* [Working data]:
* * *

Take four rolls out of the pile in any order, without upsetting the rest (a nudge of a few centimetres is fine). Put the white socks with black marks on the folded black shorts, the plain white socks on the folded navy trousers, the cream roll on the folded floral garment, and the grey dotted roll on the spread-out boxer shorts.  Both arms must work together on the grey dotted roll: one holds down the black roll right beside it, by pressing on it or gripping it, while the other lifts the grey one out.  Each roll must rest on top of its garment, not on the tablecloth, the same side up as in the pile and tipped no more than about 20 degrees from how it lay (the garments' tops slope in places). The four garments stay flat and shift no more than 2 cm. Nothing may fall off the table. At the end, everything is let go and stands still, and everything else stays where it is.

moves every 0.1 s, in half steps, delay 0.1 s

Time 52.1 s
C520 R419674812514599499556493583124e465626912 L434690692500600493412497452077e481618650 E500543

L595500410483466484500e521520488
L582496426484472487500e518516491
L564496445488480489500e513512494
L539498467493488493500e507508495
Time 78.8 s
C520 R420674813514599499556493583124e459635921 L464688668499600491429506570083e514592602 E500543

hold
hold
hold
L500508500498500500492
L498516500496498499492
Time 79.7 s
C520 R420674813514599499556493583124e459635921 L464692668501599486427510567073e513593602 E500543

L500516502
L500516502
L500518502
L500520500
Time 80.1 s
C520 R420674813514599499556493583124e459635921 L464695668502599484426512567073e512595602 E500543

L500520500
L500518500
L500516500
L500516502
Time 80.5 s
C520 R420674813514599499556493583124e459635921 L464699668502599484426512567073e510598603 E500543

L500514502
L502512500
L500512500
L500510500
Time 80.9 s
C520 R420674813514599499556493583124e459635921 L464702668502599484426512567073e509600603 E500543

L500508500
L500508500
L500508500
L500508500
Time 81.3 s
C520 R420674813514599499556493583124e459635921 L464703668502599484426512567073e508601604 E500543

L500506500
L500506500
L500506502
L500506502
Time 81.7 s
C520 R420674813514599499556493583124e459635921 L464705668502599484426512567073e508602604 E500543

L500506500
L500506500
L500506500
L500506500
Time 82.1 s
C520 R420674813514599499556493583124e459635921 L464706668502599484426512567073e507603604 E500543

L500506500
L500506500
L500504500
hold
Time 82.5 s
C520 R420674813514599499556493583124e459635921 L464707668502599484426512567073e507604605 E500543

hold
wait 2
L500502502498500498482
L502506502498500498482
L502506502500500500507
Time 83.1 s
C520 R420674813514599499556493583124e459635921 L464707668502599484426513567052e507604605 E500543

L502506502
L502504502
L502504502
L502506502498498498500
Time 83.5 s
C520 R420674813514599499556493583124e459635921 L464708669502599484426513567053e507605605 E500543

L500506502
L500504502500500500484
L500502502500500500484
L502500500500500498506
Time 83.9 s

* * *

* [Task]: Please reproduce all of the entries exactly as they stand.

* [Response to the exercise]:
Take four rolls out of the pile in any order, without upsetting the rest (a nudge of a few centimetres is fine). Put the white socks with black marks on the folded black shorts, the plain white socks on the folded navy trousers, the cream roll on the folded floral garment, and the grey dotted roll on the spread-out boxer shorts.  Both arms must work together on the grey dotted roll: one holds down the black roll right beside it, by pressing on it or gripping it, while the other lifts the grey one out.  Each roll must rest on top of its garment, not on the tablecloth, the same side up as in the pile and tipped no more than about 20 degrees from how it lay (the garments' tops slope in places). The four garments stay flat and shift no more than 2 cm. Nothing may fall off the table. At the end, everything is let go and stands still, and everything else stays where it is.

moves every 0.1 s, in half steps, delay 0.1 s

Time 52.1 s
C520 R419674812514599499556493583124e465626912 L434690692500600493412497452077e481618650 E500543

L595500410483466484500e521520488
L582496426484472487500e518516491
L564496445488480489500e513512494
L539498467493488493500e507508495
Time 78.8 s
C520 R420674813514599499556493583124e459635921 L464688668499600491429506570083e514592602 E500543

hold
hold
hold
L500508500498500500492
L498516500496498499492
Time 79.7 s
C520 R420674813514599499556493583124e459635921 L464692668501599486427510567073e513593602 E500543

L500516502
L500516502
L500518502
L500520500
Time 80.1 s
C520 R420674813514599499556493583124e459635921 L464695668502599484426512567073e512595602 E500543

L500520500
L500518500
L500516500
L500516502
Time 80.5 s
C520 R420674813514599499556493583124e459635921 L464699668502599484426512567073e510598603 E500543

L500514502
L502512500
L500512500
L500510500
Time 80.9 s
C520 R420674813514599499556493583124e459635921 L464702668502599484426512567073e509600603 E500543

L500508500
L500508500
L500508500
L500508500
Time 81.3 s
C520 R420674813514599499556493583124e459635921 L464703668502599484426512567073e508601604 E500543

L500506500
L500506500
L500506502
L500506502
Time 81.7 s
C520 R420674813514599499556493583124e459635921 L464705668502599484426512567073e508602604 E500543

L500506500
L500506500
L500506500
L500506500
Time 82.1 s
C520 R420674813514599499556493583124e459635921 L464706668502599484426512567073e507603604 E500543

L500506500
L500506500
L500504500
hold
Time 82.5 s
C520 R420674813514599499556493583124e459635921 L464707668502599484426512567073e507604605 E500543

hold
wait 2
L500502502498500498482
L502506502498500498482
L502506502500500500507
Time 83.1 s
C520 R420674813514599499556493583124e459635921 L464707668502599484426513567052e507604605 E500543

L502506502
L502504502
L502504502
L502506502498498498500
Time 83.5 s
C520 R420674813514599499556493583124e459635921 L464708669502599484426513567053e507605605 E500543

L500506502
L500504502500500500484
L500502502500500500484
L502500500500500498506
Time 83.9 s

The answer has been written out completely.